Изменить стиль страницы

Отозвался на события и выздоравливающий поэт:

Заутра с свечкой грошевою

Явлюсь пред образом святым:

Мой друг! остался я живым,

Но был уж смерти под косою:

Сазонов был моим слугою,

А Пешель лекарем моим.

Меж тем после долгого лицейского безначалия — теперь новый, прогрессивный директор: Егор Антонович Энгельгардт.

«Е. А. Энгельгардту.

Приятно мне думать, что, увидя в книге ваших воспоминаний и моё имя между именами молодых людей, которые обязаны вам счастливейшим годом жизни их, вы скажете: „В Лицее не было неблагодарных“.

Александр Пушкин».

Запись в специальном альбоме директора. Строки вежливы, но довольно вымученны; многие воспитанники писали теплее:

«Егор Антонович! Пробегая листки эти, вспомните и об Вольховском.
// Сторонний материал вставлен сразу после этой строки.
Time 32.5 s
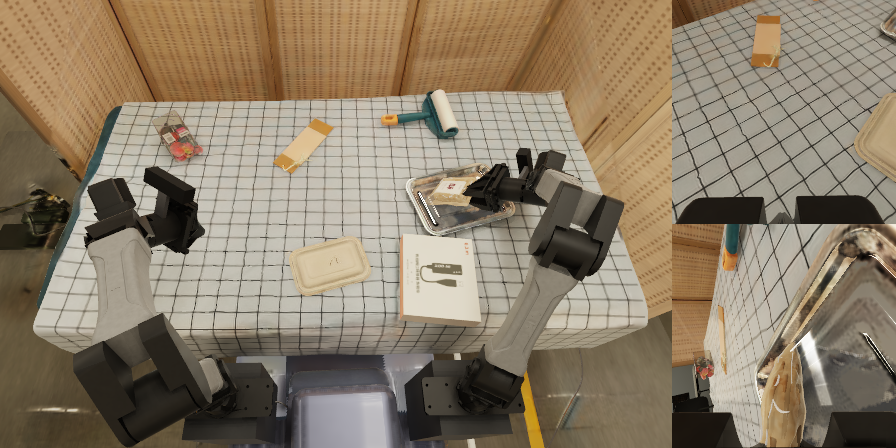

Поверьте ему, что он всей душой предан вам и семейству вашему, что он чувствует, сколько вам обязан, и потому сердечно любит и почитает вас и всегда будет почитать и любить».
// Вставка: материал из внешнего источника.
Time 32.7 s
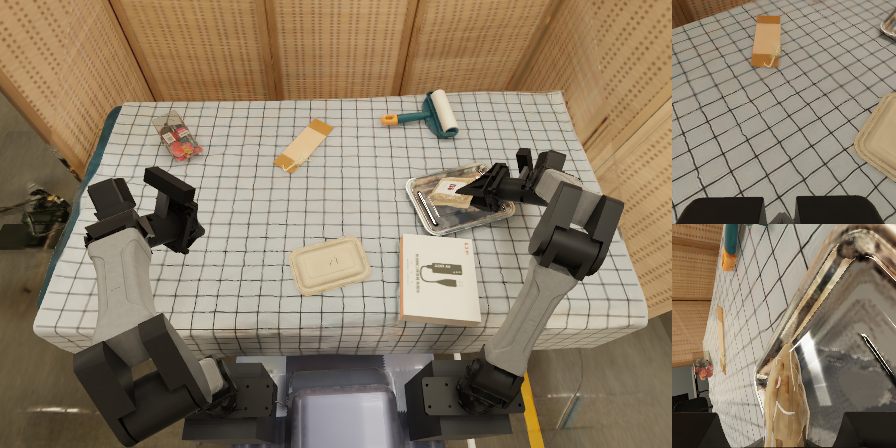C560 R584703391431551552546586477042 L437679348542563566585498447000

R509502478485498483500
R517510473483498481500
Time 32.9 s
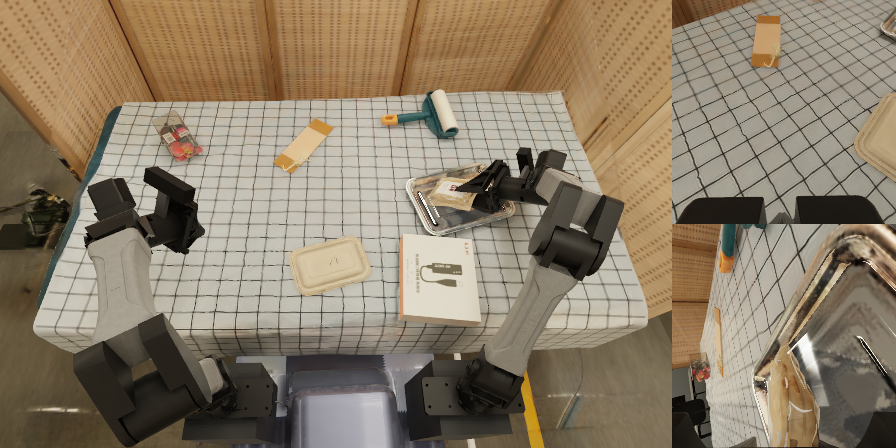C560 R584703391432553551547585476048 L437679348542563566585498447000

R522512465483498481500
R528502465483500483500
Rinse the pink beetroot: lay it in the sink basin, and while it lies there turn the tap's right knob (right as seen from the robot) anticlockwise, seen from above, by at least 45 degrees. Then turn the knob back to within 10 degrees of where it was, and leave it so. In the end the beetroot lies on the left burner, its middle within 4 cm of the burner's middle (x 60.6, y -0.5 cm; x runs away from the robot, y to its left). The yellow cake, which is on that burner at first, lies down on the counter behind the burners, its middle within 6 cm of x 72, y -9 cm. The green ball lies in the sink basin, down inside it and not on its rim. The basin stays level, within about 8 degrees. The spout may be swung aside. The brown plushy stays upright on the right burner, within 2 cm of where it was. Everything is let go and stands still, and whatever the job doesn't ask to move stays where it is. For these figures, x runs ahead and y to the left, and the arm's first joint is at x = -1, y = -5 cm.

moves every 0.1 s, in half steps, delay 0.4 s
«Вступил, узнал и полюбил Александр Бакунин».

«Егор Антонович! Лучшую, может статься — счастливейшую часть моей жизни провёл я в Лицее, и находясь под Вашим начальством уверился, что повиновение и должность могут быть несравненно приятнее самой независимости. Теперь оставляю место моего воспитания, осыпанный вашими благодеяниями, и питаю сладкую для меня надежду, что Вы не усомнитесь в вечной непритворной к вам благодарности Дмитрия Маслова».
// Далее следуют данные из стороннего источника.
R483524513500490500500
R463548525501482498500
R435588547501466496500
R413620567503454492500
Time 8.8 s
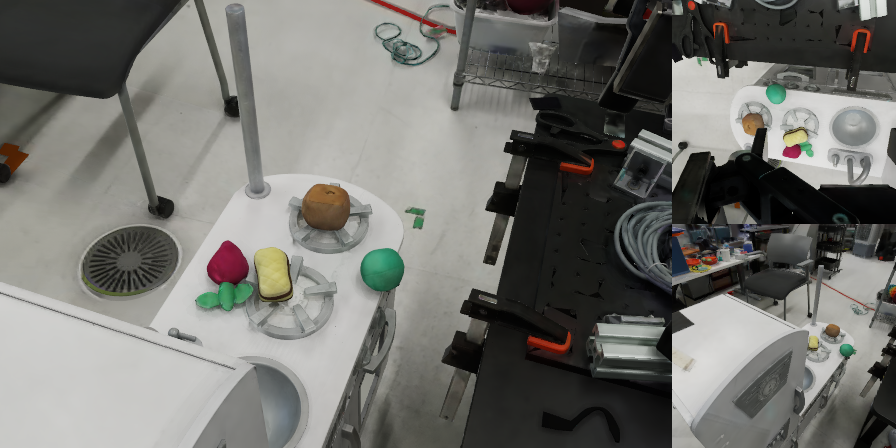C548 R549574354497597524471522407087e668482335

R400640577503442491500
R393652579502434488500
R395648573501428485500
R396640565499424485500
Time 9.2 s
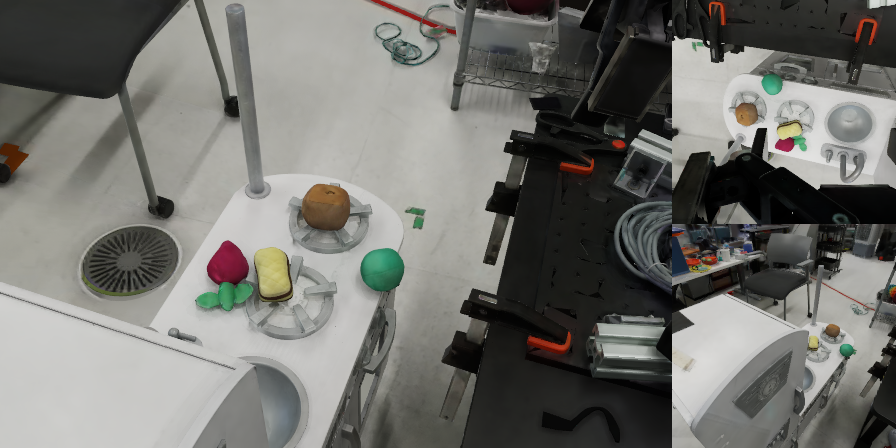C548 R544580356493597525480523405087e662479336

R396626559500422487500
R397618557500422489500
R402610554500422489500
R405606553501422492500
Пущин, очень любивший последнего директора, размышлял о его отношениях с поэтом. Однажды Энгельгардт выручил Пушкина, заступившись за него пред царём (лицеист принял во мраке престарелую фрейлину за её хорошенькую горничную и наградил почтенную даму поцелуем, а та пожаловалась царю).

«Государь на другой день приходит к Энгельгардту,— вспоминал Пущин.— „Что же это будет? — говорит царь.— Твои воспитанники не только снимают через забор мои наливные яблоки, бьют сторожей садовника Лямина (точно, была такого рода экспедиция, где действовал на первом плане граф Сильвестр Броглио…), но теперь уже не дают проходу фрейлинам жены моей“. Энгельгардт, своим путём, знал о неловкой выходке Пушкина, может быть, и от самого Петра Михайловича[50], который мог сообщить ему это в тот же вечер. Он нашёлся и отвечал императору Александру: „Вы меня предупредили, государь, я искал случая принести вашему величеству повинную за Пушкина; он, бедный, в отчаянии: приходил за моим позволением письменно просить княжну, чтоб она великодушно простила ему это неумышленное оскорбление“. Тут Энгельгардт рассказал подробности дела, стараясь смягчить вину Пушкина, и присовокупил, что сделал уже ему строгий выговор и просит разрешения насчёт письма. На это ходатайство Энгельгардта государь сказал: „Пусть пишет, уж так и быть, я беру на себя адвокатство за Пушкина; но скажи ему, чтоб это было в последний раз. Старая дева, быть может, в восторге от ошибки молодого человека, между нами говоря“,— шепнул император, улыбаясь Энгельгардту. Пожал ему руку и пошёл догонять императрицу, которую из окна увидел в саду.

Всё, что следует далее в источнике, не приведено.